Question

A 57 kg boy and a 41 kg girl use an elastic rope while engaged in a tug-of-war on a frictionless icy surface. If the acceleration of the girl toward the boy is 2.6 m/s 2 , determine the magnitude of the acceleration of the boy toward the girl.
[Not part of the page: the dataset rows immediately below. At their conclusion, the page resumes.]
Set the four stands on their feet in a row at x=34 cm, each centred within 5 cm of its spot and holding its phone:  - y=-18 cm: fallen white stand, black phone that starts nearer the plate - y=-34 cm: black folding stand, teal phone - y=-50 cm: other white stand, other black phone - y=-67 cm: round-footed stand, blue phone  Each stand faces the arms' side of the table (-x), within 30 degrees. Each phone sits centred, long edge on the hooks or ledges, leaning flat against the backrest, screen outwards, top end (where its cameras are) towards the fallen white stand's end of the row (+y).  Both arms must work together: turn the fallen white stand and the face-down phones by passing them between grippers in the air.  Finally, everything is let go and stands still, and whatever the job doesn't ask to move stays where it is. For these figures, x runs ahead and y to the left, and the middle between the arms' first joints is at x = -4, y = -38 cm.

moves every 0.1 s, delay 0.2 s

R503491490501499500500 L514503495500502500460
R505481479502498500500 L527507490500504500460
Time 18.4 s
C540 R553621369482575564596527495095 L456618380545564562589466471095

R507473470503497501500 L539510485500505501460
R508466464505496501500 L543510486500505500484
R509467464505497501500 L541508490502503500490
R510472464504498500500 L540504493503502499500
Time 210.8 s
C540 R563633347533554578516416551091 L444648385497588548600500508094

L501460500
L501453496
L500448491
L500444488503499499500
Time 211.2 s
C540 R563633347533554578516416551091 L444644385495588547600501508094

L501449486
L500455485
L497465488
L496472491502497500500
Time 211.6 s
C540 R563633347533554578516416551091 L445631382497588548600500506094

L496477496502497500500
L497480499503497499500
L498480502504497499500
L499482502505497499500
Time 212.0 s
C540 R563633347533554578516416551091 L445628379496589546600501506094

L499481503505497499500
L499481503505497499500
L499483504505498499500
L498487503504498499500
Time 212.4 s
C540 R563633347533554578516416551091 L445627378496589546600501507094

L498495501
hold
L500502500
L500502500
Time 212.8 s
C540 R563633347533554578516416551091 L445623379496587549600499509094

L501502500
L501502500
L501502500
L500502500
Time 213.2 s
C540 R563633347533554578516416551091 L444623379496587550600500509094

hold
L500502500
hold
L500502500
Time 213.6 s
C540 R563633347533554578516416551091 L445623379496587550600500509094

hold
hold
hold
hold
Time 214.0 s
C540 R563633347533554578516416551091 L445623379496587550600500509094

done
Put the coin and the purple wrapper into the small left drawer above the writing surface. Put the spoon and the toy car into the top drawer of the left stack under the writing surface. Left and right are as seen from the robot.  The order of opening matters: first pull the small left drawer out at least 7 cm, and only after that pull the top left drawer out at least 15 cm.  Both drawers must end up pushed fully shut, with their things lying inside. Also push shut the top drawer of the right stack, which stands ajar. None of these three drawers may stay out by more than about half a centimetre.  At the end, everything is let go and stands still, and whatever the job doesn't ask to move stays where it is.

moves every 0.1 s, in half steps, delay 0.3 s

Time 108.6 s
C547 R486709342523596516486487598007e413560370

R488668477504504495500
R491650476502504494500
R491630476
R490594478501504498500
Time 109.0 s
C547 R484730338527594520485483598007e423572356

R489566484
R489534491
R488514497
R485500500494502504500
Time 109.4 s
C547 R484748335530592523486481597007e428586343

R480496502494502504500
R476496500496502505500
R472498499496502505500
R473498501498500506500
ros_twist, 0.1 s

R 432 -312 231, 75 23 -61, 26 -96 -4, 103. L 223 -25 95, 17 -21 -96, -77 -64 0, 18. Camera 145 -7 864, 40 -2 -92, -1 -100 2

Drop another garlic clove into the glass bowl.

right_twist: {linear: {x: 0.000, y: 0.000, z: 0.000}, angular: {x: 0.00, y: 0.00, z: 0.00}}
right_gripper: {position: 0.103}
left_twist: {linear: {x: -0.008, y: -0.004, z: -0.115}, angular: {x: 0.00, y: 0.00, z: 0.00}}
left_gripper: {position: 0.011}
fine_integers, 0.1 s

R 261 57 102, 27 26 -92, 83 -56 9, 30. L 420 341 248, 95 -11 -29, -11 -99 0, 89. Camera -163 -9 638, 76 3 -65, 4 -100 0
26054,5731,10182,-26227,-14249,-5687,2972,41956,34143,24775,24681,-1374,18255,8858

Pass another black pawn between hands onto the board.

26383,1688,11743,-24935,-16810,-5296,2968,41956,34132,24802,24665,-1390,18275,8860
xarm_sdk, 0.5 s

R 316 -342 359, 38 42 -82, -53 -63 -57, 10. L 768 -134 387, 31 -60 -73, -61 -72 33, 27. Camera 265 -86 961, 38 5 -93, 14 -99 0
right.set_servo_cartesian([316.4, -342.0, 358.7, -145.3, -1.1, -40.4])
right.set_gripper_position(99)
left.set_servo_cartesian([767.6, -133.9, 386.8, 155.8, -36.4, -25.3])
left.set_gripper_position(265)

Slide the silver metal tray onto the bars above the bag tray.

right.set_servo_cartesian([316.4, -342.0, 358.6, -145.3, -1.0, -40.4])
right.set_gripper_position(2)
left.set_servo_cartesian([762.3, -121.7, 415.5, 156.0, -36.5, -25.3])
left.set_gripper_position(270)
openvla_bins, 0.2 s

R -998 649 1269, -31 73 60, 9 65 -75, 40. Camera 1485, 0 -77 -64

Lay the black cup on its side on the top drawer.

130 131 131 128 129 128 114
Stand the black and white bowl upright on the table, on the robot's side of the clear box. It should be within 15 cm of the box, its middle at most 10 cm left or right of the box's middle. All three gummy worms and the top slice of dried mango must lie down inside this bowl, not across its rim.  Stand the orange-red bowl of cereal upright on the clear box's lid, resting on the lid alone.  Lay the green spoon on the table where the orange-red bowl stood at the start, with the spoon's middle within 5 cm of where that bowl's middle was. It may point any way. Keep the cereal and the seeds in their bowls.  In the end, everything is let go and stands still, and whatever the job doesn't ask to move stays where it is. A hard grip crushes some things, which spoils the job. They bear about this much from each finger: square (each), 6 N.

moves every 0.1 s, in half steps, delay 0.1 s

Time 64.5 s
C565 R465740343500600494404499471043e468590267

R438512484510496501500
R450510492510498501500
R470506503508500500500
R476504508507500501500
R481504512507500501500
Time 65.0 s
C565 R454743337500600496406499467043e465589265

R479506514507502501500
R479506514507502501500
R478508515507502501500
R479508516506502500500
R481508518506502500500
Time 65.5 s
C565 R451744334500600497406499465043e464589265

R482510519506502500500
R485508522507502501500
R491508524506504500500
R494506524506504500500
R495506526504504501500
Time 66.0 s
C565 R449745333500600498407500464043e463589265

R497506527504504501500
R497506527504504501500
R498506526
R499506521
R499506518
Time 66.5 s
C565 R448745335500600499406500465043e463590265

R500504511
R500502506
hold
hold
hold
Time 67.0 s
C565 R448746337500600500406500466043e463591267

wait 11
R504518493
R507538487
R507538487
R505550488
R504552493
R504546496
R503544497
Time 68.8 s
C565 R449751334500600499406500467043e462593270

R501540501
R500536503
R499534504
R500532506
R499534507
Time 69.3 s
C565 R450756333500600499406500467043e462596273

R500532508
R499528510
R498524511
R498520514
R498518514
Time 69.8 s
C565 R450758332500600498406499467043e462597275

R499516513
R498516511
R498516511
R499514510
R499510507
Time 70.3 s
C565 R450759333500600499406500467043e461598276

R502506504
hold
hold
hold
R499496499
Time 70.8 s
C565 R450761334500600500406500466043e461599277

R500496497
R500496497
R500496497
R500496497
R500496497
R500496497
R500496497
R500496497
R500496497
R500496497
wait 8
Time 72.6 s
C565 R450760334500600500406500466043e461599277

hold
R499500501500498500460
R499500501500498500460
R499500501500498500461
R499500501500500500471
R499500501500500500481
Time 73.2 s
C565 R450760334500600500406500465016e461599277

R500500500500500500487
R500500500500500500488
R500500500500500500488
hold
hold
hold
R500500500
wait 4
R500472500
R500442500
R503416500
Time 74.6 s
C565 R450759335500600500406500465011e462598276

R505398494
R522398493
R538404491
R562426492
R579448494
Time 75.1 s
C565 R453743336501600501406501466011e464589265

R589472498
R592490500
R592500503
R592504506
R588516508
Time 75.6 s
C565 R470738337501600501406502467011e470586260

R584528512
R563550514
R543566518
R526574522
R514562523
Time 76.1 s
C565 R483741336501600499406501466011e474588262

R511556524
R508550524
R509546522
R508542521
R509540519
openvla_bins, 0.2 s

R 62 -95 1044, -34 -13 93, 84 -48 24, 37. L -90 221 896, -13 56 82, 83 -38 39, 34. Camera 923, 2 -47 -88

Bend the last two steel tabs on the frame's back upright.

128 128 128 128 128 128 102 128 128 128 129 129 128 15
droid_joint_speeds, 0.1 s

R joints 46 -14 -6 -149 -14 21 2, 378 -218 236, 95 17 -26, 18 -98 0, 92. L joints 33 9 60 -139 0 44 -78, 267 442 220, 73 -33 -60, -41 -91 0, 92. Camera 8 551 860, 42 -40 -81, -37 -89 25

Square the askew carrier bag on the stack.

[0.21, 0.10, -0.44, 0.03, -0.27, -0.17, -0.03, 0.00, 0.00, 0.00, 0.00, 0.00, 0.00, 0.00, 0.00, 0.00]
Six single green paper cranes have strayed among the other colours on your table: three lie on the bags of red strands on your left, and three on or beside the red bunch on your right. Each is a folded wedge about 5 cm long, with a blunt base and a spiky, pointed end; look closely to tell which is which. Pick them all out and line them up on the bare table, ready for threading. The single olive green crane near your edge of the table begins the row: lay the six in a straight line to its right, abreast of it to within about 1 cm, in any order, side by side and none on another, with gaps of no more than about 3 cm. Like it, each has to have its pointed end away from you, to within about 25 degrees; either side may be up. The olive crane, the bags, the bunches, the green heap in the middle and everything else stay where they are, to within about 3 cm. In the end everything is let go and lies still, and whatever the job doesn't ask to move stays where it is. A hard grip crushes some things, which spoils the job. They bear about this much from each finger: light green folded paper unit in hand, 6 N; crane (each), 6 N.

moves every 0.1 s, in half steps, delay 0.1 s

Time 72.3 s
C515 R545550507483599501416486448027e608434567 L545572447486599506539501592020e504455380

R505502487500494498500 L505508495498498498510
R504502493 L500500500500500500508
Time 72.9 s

Answer in units of m/s 2 .

Answer 1

Answer:

Acceleration of the boy a₁:

$a_{1} = 1.87 \frac{m}{s^{2} }$

Explanation:

Conceptual analysis

We apply Newton's second law to the boy and the girl:

F = m*a (Formula 1)

F : Force in Newtons (N)

m : mass in kilograms (kg)

a : acceleration in meters over second square (m/s²)

Nomenclature

m₁ : boy mass

m₂ :  girl mass

a₁ : boy acceleration

a₂ :  girl acceleration

F₁ : boy acceleration

F₂ :  girl acceleration

Known data

m₁ =  57 kg

m₂ =  41  kg

a₂ = 2.6 m/s²

Problem development

We apply to Newton's third law of action and reaction, then:

F₁ = F₂ , We apply the formula (1):

m₁*a₁ = m₂*a₂

$a_{1} = \frac{m_{2}* a_{2} }{m_{1} }$

$a_{1} = \frac{41* 2.6 }{ 57 }$

$a_{1} = 1.87 \frac{m}{s^{2} }$